UNEA also saw the release of the report ‘The Environmental Crime Crisis,’ which details, inter alia, the scale and implications of wildlife crime networks, estimating that global environmental crime is worth up to US$213 billion each year and used to finance criminal, militia and terrorist groups. The report substantiates conclusions drawn the previous year that linked environmental crime to threats to human security and sustainable development, highlighting especially the connections between political instability and poaching or illegal wildlife trade.

The CMS also focused on the issue, adopting a resolution on transboundary wildlife crime, which, inter alia, encourages Parties and non-Parties to take measures to increase awareness of wildlife crime and offenses among their enforcement, prosecution and judicial authorities and civil society.

The 65th meeting of the Standing Committee (SC65) of CITES, which convened this year, focused on elephants, rhinoceros, Asian big cats, cheetahs, great apes, pangolins, ebony and rosewoods. On Asian big cats, the Committee agreed to a recommendation to establish an intersessional working group; on cheetahs, the Committee mandated this newly established intersessional working group to coordinate with the Secretariat on the organization of a workshop before the next Animals Committee meeting; and on rhinoceros and elephants, the Committee adopted recommendations requesting non-complying countries to meet a tight deadline for action.[27]

On the occasion of the CITES SC65, the International Consortium on Combating Wildlife Crime (ICCWC) launched its Strategic Mission 2014-2016, which sets forth an agenda to fight wildlife and forest crime, and provides the first strategic framework for the consortium’s activities and future directions since its establishment in late 2010.[28]

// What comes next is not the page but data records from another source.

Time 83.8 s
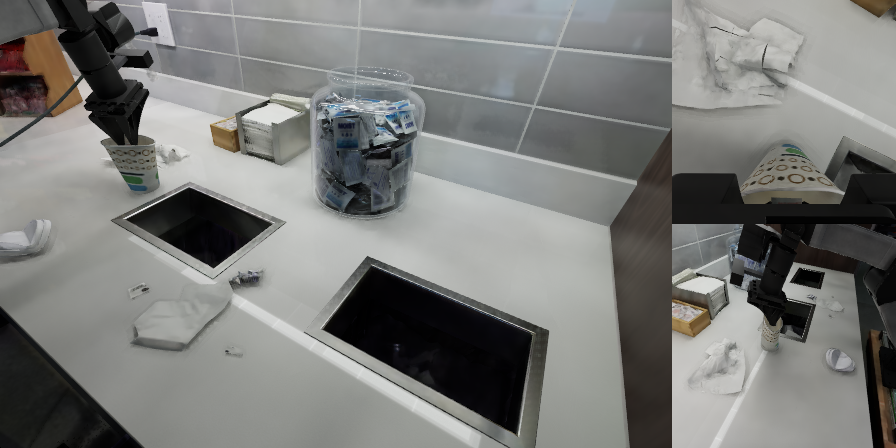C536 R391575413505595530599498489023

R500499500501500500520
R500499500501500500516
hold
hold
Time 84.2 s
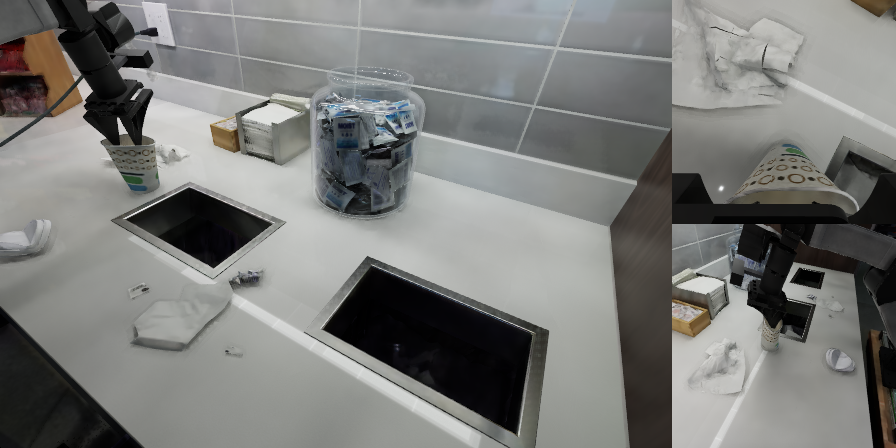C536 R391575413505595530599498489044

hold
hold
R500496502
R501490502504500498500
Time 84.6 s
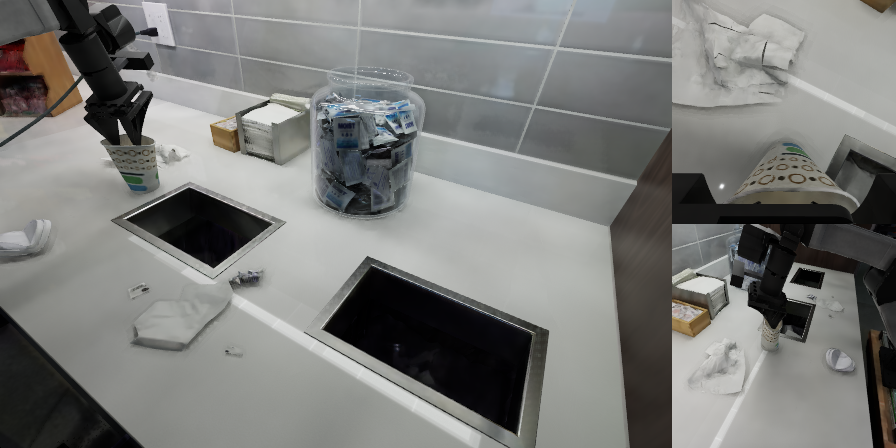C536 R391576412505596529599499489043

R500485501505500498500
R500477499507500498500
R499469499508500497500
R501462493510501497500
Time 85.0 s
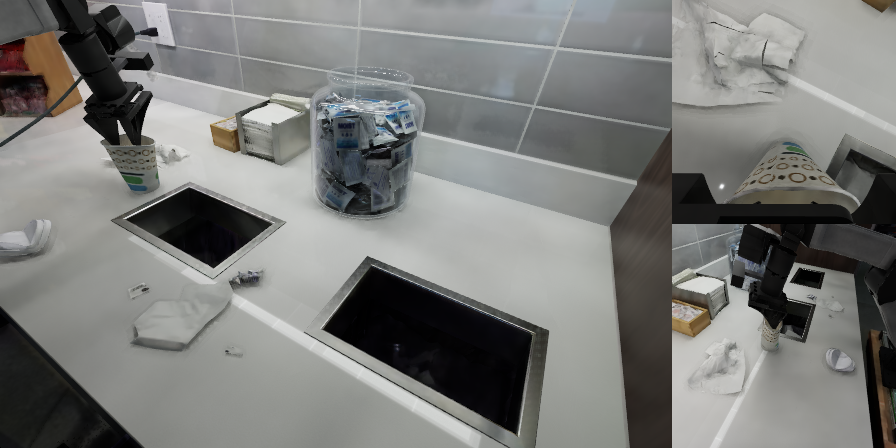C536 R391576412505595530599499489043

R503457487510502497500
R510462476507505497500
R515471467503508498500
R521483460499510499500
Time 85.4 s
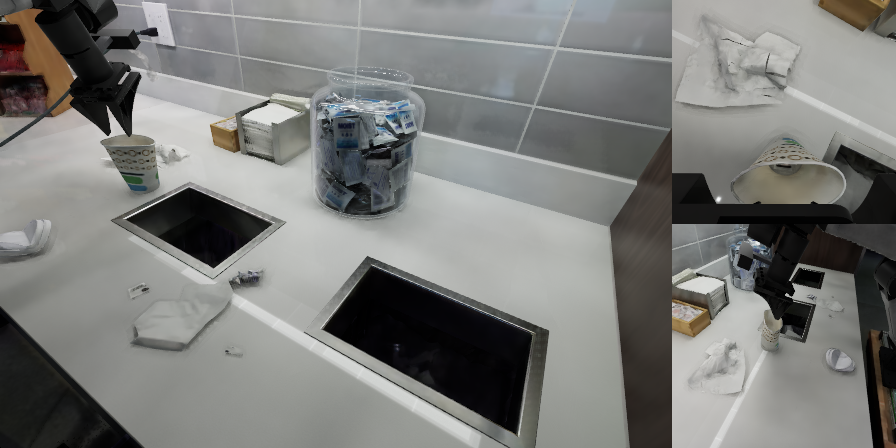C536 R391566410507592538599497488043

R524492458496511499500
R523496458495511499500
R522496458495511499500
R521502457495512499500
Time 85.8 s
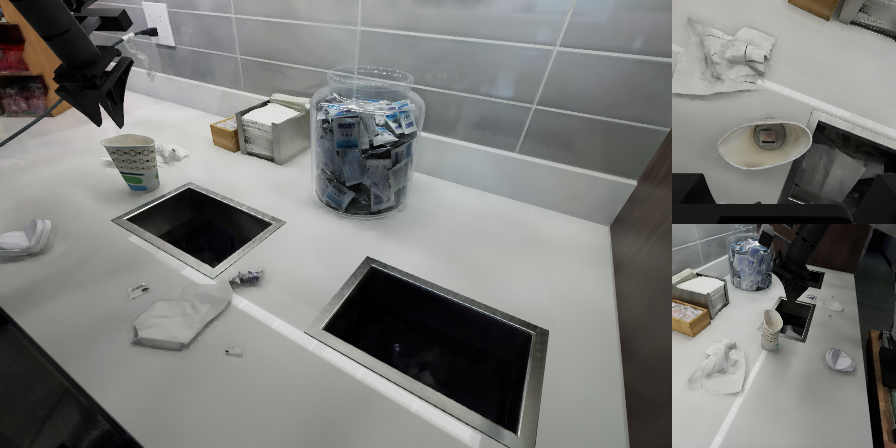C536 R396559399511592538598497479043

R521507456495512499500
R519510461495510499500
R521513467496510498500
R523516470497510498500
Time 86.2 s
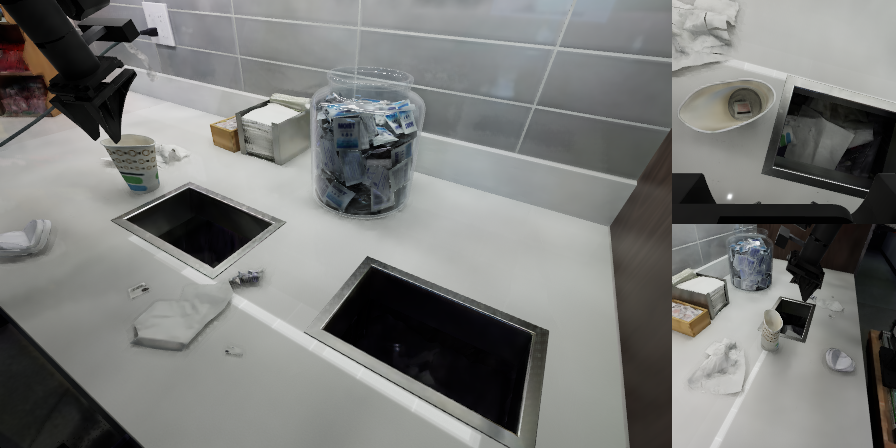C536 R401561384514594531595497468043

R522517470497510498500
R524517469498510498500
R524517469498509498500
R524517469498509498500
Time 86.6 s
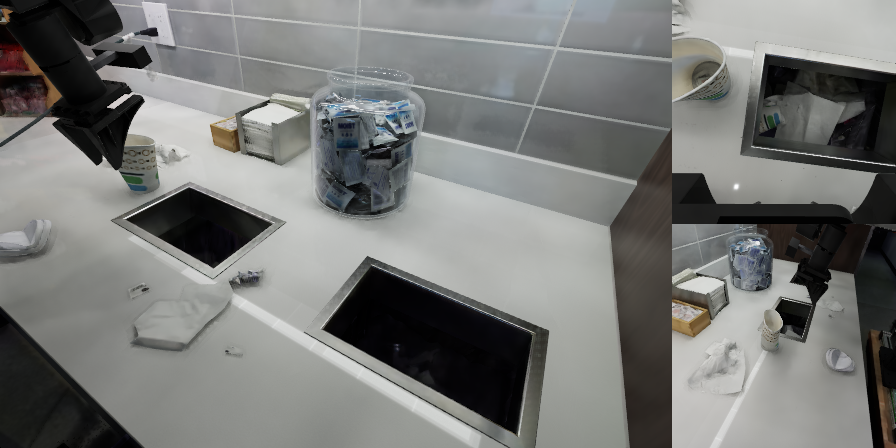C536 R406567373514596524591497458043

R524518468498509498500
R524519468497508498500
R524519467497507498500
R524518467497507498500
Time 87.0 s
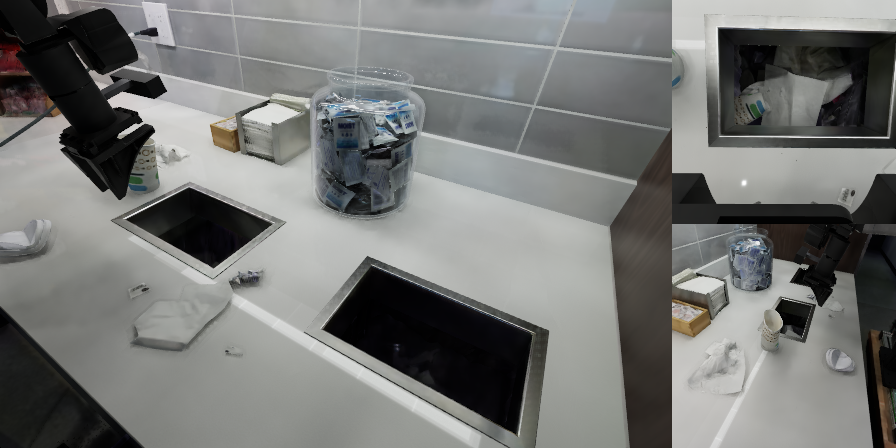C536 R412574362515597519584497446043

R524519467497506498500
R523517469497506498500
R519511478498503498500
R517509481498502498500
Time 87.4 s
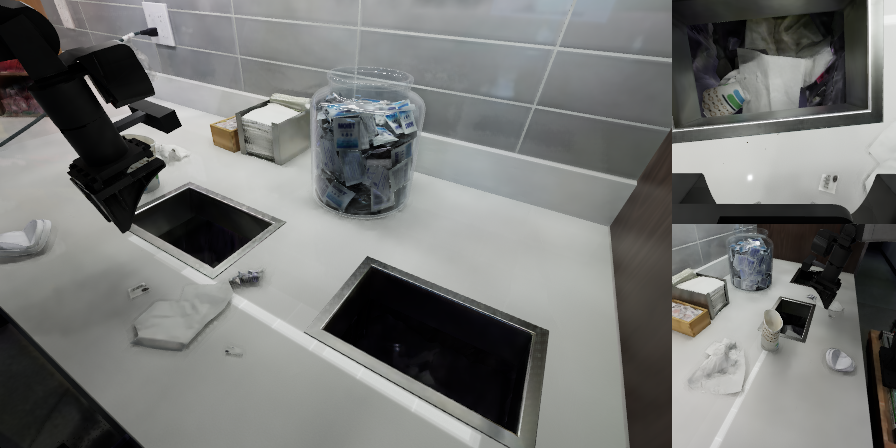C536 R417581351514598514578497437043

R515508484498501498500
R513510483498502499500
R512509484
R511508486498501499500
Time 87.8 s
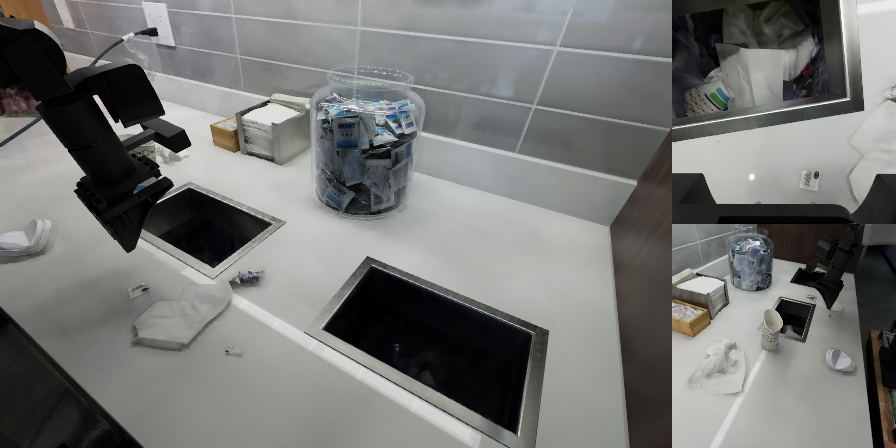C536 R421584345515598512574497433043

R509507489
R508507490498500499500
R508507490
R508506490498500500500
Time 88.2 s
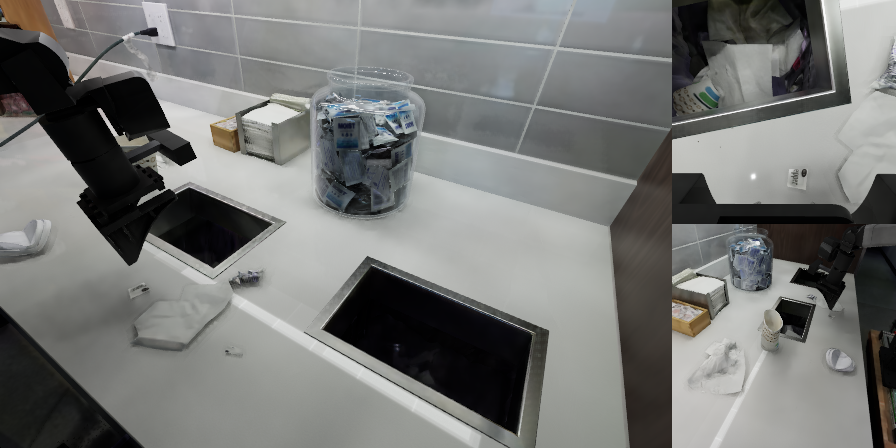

The year also saw the launch of various campaigns to squelch public demand for illegal wildlife products; the implementation of new technologies; collaborations to advance the identification and thus prevention of illegal trade in fauna and flora; and capacity building exercises to help countries catch and prosecute criminals. Of note, INTERPOL launched a most-wanted list of what it calls the seven worst environmental criminals; one person on the list suspected of illegal trade in ivory has already been apprehended.[29]

A (Natural Resource) Base for 2015 and Beyond

It has been a year where ocean-biodiversity and protected area conservation garnered much attention; and wildlife crime remained a primary concern. Yet the resounding theme for 2014 has been sustainable development, and messaging with regard to the natural resource base has been clear: it is the base from which an array of development objectives can and should be attained. This year made the case for mainstreaming biodiversity into the development agenda, and for considering the importance of ecosystems to basic services provision (such as food, water, and security), livelihoods and the economy. It has been a year where the policy community asked not what it could do for (biodiversity and ecosystem) conservation, but what conservation could do for human development. Only time will tell, as we transition beyond 2015, if biodiversity-related issues have gained greater traction in the global development agenda. There will be a lot to watch out for in 2015.


[14] Elisa Morgera, forthcoming. IISD RS Policy Update; ‘Do we Need a New Treaty to Protect Biodiversity in the Deep Seas?’